By Stuart Dixon-Smith and Scott Heezen   King & Wood Mallesons’ Sydney office.

A number of tax concessions are available for Australian investment vehicles that qualify as managed investment trusts (MITs) for tax purposes. These concessions are designed to encourage investment into Australia, particularly Australian real estate, by both resident and non-resident investors.

A trust must satisfy a number of requirements in order for it to qualify as a MIT and access these concessions.

Not all trusts will qualify as MITs, so global investors that are seeking to invest in Australian real estate through a MIT should ensure that the relevant trust qualifies as a MIT. Most importantly, the activities of the MIT must be, in simple terms, investing in land for the purpose, or primarily for the purpose, of deriving rent or undertaking certain other prescribed investments.

Withholding tax concessions

The most important MIT tax concessions for global investors in Australian real estate are the reduced rates of withholding tax that apply to “fund payments” made by MITs to unitholders that are resident in an exchange of information (EOI) jurisdiction.
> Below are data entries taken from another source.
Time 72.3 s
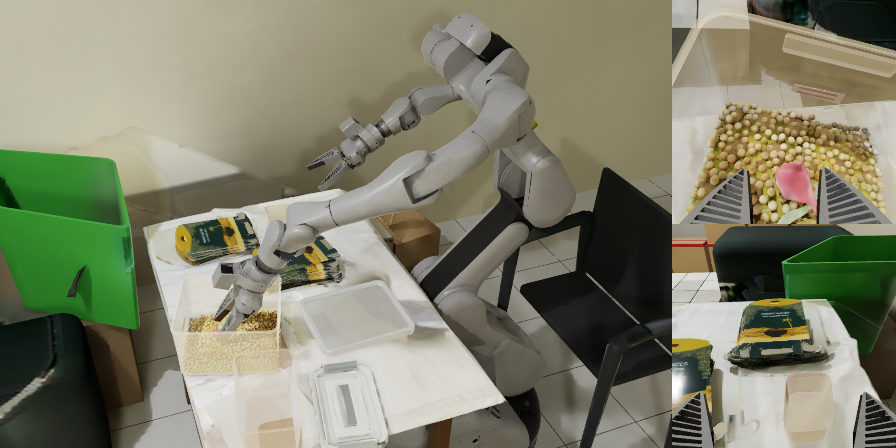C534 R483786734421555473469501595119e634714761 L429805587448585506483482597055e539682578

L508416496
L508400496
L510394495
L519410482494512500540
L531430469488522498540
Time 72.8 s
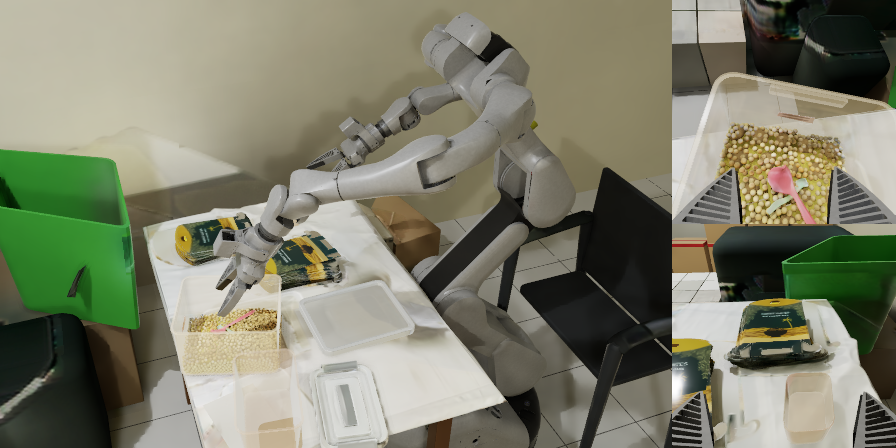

In particular, the usual 30% withholding tax rate that applies to certain trust distributions to non-resident companies may be reduced to 15%.

These concessions provide that “fund payment” distributions – being distributions of any amounts aside from dividends, interest and royalties (such as rent or capital gains on Australian real estate) – are taxed at a rate of:

  • 15% for foreign resident investors that are resident in an EOI jurisdiction
  • 30% otherwise.

Many of Australia’s main trading partners (such as US, UK, Singapore and Japan) are EOI jurisdictions. There are a number of important exclusions from the EOI list such as Luxembourg and Hong Kong.

Capital account election

MITs can also make a “capital account election”, which allows them to obtain concessional capital gains tax (rather than ordinary income) treatment on gains made on the disposal of certain types of assets.

Obtaining capital gains tax treatment is valuable for:

  • foreign resident investorswho may obtain a foreign resident capital gains tax exemption upon distribution of the capital gain if the asset disposed of by the MIT is not “taxable Australian property” (i.e. not Australian real property)
  • Australian investorswho can offset such capital gains against their capital losses, and may claim the capital gains discount to reduce the amount of their taxable capital gain.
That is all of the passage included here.